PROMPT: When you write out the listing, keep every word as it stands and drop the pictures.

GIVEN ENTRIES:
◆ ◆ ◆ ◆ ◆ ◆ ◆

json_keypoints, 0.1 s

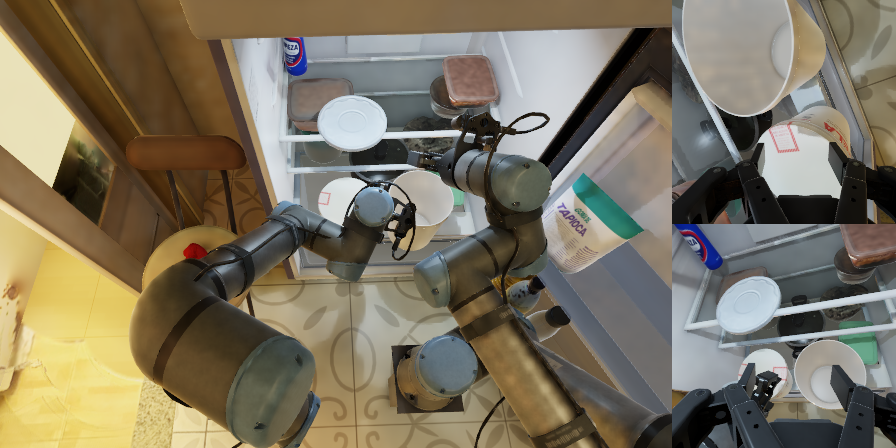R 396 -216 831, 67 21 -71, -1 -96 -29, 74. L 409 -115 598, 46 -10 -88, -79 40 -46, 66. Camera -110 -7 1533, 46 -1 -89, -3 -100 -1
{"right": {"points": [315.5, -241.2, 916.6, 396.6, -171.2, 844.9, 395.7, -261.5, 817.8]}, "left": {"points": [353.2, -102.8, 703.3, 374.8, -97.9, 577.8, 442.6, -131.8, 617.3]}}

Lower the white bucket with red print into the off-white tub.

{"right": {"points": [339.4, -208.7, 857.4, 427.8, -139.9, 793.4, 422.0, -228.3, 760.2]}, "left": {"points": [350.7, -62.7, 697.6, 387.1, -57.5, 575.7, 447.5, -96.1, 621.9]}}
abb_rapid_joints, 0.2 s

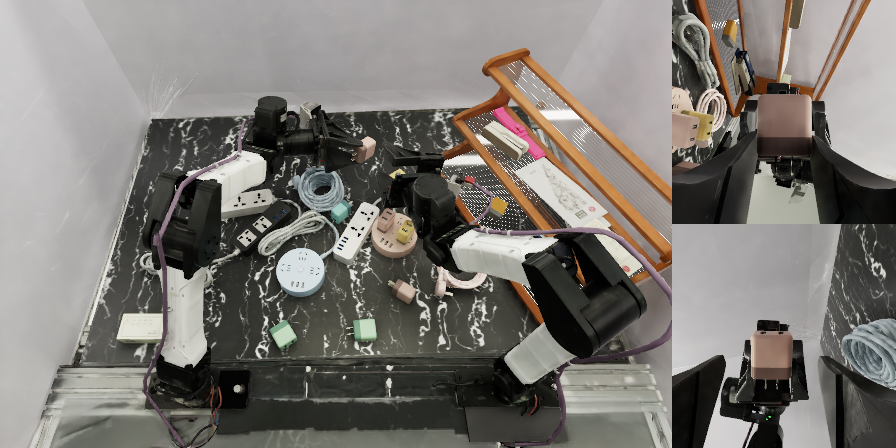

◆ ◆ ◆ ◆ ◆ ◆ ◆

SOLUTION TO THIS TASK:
json_keypoints, 0.1 s

R 396 -216 831, 67 21 -71, -1 -96 -29, 74. L 409 -115 598, 46 -10 -88, -79 40 -46, 66. Camera -110 -7 1533, 46 -1 -89, -3 -100 -1
{"right": {"points": [315.5, -241.2, 916.6, 396.6, -171.2, 844.9, 395.7, -261.5, 817.8]}, "left": {"points": [353.2, -102.8, 703.3, 374.8, -97.9, 577.8, 442.6, -131.8, 617.3]}}

Lower the white bucket with red print into the off-white tub.

{"right": {"points": [339.4, -208.7, 857.4, 427.8, -139.9, 793.4, 422.0, -228.3, 760.2]}, "left": {"points": [350.7, -62.7, 697.6, 387.1, -57.5, 575.7, 447.5, -96.1, 621.9]}}
abb_rapid_joints, 0.2 s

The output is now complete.